Definition
The angle of descent flown visually from the final approach point to the touchdown point at a heliport or landing area, judged by the pilot using outside visual references rather than instrument guidance. For helicopter VFR approaches, this angle is typically shallower than a normal airplane glidepath and is selected to keep the landing area in sight, clear obstacles, and allow a controlled deceleration to a hover or touchdown.
Plain English
The slope you fly down on when approaching a helipad by eye. You pick an angle steep enough to clear obstacles and keep the pad in view, but shallow enough to control your speed and stop where you want.
Context Anchor
Seen in helicopter instrument procedures, especially point-in-space approaches or other procedures that end with a visual segment to a VFR heliport.
Derivation
Visual comes from Latin words meaning “to see.” Approach means coming nearer to a place. Angle comes from a word meaning “corner” or “bend.” Together, the term points to the seeing-and-flying part of the approach, with the descent path described as an angle.
Why Pilots Care
A proper visual approach angle keeps the helicopter clear of obstacles and on a stabilized path to the intended touchdown point on a small or confined heliport.
Grounding Statement
Picture leaving the instrument procedure, seeing the heliport area, and following a steady downhill path instead of diving or staying too high.
Intuition Check
Do not read “visual approach angle” as permission to descend whenever you want.

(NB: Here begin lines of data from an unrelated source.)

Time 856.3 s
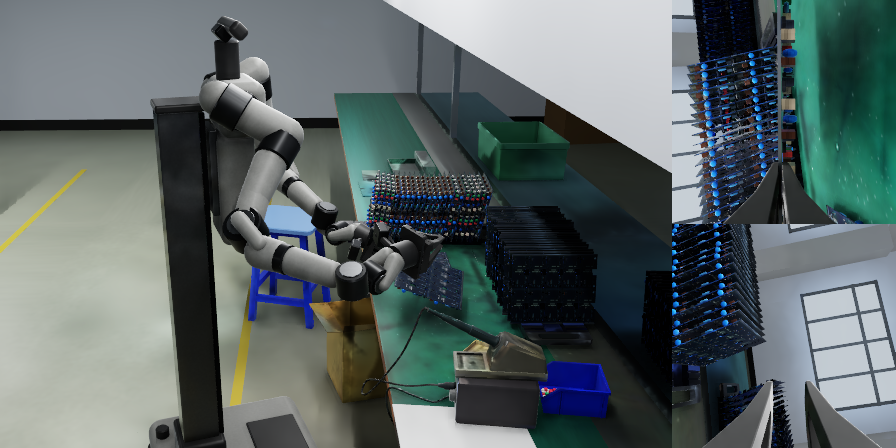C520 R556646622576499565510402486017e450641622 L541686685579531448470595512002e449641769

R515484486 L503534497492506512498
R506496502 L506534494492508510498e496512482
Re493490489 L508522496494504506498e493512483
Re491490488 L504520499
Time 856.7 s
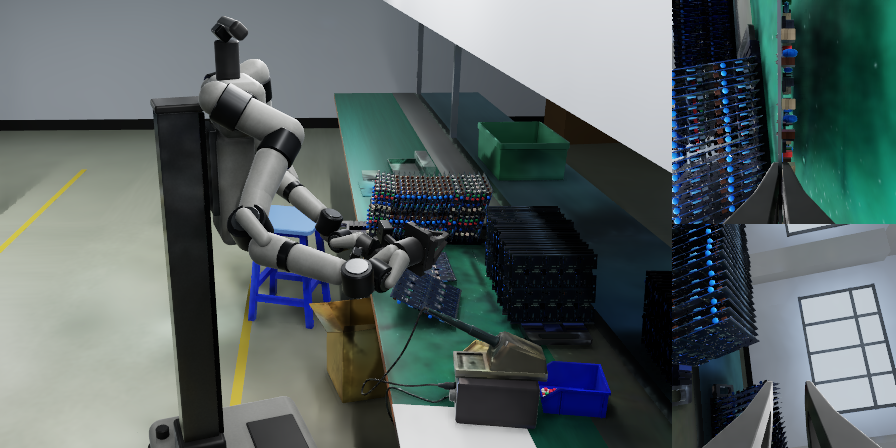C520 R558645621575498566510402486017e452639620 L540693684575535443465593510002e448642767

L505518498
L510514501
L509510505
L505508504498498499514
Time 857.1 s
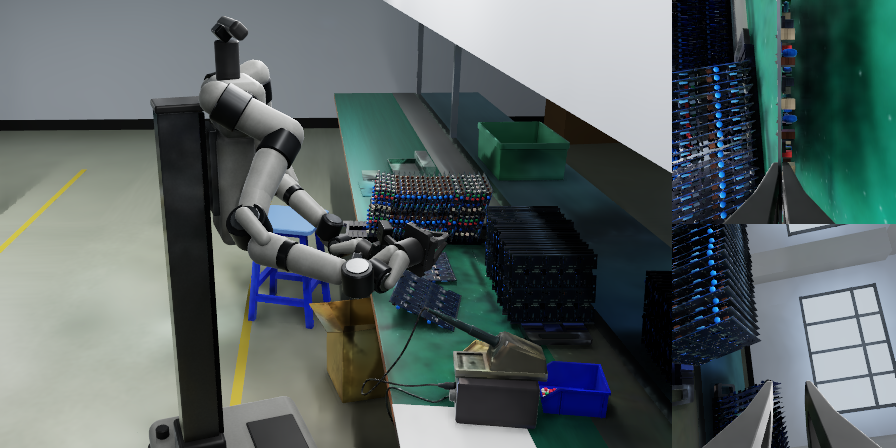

It is a planned visual descent path, and you still need the required visual conditions and references before using it.
Example Sentence 1
After breaking out of the cloud base, the pilot established a shallow visual approach angle to keep the rooftop helipad in sight and clear the building's edge.
Example Sentence 2
A slightly steeper visual approach angle let the helicopter land directly on the small pad without hovering first.